Containerized port movement of Latin America and the Caribbean reached 41.3 million TEUs in 2011, an increase of 11.1% compared with 2010, according to the latest CEPAL (Economic Commission for Latin America and the Caribbean) Maritime Bulletin.
The report summarized information of 143 ports scattered around the region, including international traffic, empty containers, transshipment and cabotage.
According to the ranking of containerized port traffic “Latin America and the Caribbean 2011” in the CEPAL report, the top twenty container ports in the region grew by 12.3%, with only two of the top twenty regional ports registering a slight decrease in their activity compared to 2010.
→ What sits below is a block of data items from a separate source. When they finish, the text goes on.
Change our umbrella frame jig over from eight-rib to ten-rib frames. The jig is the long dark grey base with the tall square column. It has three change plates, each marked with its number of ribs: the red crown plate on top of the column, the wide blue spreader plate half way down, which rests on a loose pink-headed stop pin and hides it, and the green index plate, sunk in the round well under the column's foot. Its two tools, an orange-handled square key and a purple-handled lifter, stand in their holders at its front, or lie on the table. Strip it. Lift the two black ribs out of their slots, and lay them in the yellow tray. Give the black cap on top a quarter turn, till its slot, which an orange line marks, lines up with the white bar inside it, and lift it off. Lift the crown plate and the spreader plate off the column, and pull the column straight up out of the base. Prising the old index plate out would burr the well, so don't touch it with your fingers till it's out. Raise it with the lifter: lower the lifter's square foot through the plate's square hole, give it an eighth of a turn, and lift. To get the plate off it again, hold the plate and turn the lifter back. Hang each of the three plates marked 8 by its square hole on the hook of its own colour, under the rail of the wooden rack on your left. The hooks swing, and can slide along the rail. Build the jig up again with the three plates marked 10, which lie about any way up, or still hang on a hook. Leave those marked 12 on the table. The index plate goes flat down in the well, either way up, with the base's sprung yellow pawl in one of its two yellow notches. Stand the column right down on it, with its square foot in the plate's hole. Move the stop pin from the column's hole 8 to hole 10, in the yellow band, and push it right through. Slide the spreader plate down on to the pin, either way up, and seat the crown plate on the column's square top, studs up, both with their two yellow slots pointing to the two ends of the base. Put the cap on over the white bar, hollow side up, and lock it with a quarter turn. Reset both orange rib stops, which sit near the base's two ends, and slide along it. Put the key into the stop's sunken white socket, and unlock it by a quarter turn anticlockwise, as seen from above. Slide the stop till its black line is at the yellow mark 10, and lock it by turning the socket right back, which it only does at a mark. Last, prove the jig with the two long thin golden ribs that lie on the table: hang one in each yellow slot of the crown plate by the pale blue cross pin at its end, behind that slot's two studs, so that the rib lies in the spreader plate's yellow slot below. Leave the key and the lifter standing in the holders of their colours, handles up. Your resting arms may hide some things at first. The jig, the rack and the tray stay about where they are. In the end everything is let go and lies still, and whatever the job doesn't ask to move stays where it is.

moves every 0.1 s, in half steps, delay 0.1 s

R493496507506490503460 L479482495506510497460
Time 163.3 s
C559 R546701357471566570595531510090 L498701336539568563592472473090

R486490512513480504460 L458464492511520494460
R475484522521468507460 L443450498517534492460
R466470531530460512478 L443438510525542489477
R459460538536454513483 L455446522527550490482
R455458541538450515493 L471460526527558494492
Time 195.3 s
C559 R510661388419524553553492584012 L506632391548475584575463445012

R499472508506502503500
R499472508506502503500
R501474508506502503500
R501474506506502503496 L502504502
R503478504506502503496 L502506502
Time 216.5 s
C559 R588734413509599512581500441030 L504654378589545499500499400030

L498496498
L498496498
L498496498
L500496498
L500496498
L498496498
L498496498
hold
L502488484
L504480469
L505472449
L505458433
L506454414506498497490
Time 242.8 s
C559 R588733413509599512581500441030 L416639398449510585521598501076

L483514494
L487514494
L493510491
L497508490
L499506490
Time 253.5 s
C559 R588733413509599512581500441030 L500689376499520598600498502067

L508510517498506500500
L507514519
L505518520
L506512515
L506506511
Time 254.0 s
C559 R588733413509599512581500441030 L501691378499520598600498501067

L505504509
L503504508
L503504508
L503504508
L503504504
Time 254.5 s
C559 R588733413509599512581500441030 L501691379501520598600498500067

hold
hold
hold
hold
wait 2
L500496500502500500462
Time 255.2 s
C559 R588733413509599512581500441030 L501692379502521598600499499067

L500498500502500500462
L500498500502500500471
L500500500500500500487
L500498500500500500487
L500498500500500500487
The report highlights that 19.1% of total regional port movements is driven by Brazil, followed by Panama, with 16% and Mexico at 10.23%.
Chile is the fourth busiest port operator, registering 8.21% of the regional total, followed by Colombia with 5.16% and the ports of Argentina 5.21%.
In the Caribbean, Jamaica is the top country at subregional and regional level with 4.58%, according to CEPAL.
Despite the increase in cargo movement in 2011, the report notes that the ports of Latin America and the Caribbean are taking a world share of 7.3%, a slight increase compared with the participation of 7.2% recorded the previous year.
Asian ports, including China, account for more than 60% of containerized cargo movement worldwide, according to the report.
Again, the Pacific coast of Panama grew by 45.7% and to a lesser extent Mexico by around 17%, at a time when the east coast of the United States did 4%.